Total documents	Aligned document pairs
799,276	1,727,539

Fully aligned subcorpus statistics


Documents	Lines	English tokens
86,307	11,365,709	334,953,817

Disclaimer and terms of use

The following disclaimer, an integral part of the United Nations Parallel Corpus, shall be respected with regard to the Corpus (no other restrictions apply):

The United Nations Parallel Corpus is made available without warranty of any kind, explicit or implied. The United Nations specifically makes no warranties or representations as to the accuracy or completeness of the information contained in the United Nations Corpus.
Under no circumstances shall the United Nations be liable for any loss, liability, injury or damage incurred or suffered that is claimed to have resulted from the use of the United Nations Corpus. The use of the United Nations Corpus is at the user's sole risk. The user specifically acknowledges and agrees that the United Nations is not liable for the conduct of any user. If the user is dissatisfied with any of the material provided in the United Nations Corpus, the user's sole and exclusive remedy is to discontinue using the United Nations Corpus.
When using the United Nations Corpus, the user must acknowledge the United Nations as the source of the information. For references, please cite this reference: Ziemski, M., Junczys-Dowmunt, M., and Pouliquen, B., (2016), The United Nations Parallel Corpus, Language Resources and Evaluation (LREC’16), Portorož, Slovenia, May 2016.
Nothing herein shall constitute or be considered to be a limitation upon or waiver, express or implied, of the privileges and immunities of the United Nations, which are specifically reserved.

File organization and format

All documents are organized into folders by language, publication year, and publication symbol. Corresponding documents are placed in parallel folder structures, and a document's translation into any of the official languages (if it exists) can be found by inspecting the same file path in the required language subfolder.

For individual documents, it was decided to follow the TEI-based format of the JRC-Acquis parallel corpus. Documents retain the original paragraph structure, and sentence splits have been added automatically. Documents for which multiple language versions exist have corresponding linked files for each of the language pairs, of which there are 15 at most.

In addition to the one-file-per-document type of distribution, we also make available plain-text bi-texts that span all documents for a specific language pair and can be used more readily with SMT training pipelines.

For further details about the preparation process of the Corpus, please see Ziemski, M., Junczys-Dowmunt, M., and Pouliquen, B., (2016), The United Nations Parallel Corpus, Language Resources and Evaluation (LREC’16), Portorož, Slovenia, May 2016.

Test and development sets

Data from documents released in 2015 were set aside, and official development and test sets created across all language pairs. Of these documents, 100 were randomly selected — 50 per development set and test set each. As in the case of the fully aligned subcorpus, all development and test set sentences are available for all official languages, and any translation directions can be evaluated.

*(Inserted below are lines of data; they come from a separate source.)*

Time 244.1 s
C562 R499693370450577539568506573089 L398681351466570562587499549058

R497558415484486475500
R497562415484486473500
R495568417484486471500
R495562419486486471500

For machine translation baselines, please see Ziemski, M., Junczys-Dowmunt, M., and Pouliquen, B., (2016), The United Nations Parallel Corpus, Language Resources and Evaluation (LREC’16), Portorož, Slovenia, May 2016.

Document metadata

Every document in XML file format has embedded meta-information:

Symbol: Each United Nations document has a unique symbol. All language versions of a document have the same symbol. Symbols include both letters and numbers. Some elements of the symbol have meaning, while others do not. In general, the symbol does not necessarily indicate the topic of the document.
Translation job number: This is a unique, language-specific document identifier.
Publication date: This is the original publication date for a document by symbol, which applies to all language versions. This date does not necessarily correspond to the release date of each individual document.
Processing place: Possible locations are New York, Geneva and Vienna.
Keywords: These include any number of subjects covered by the document, according to the ODS subject lexicon, which is based on the United Nations Bibliographic Information System Thesaurus.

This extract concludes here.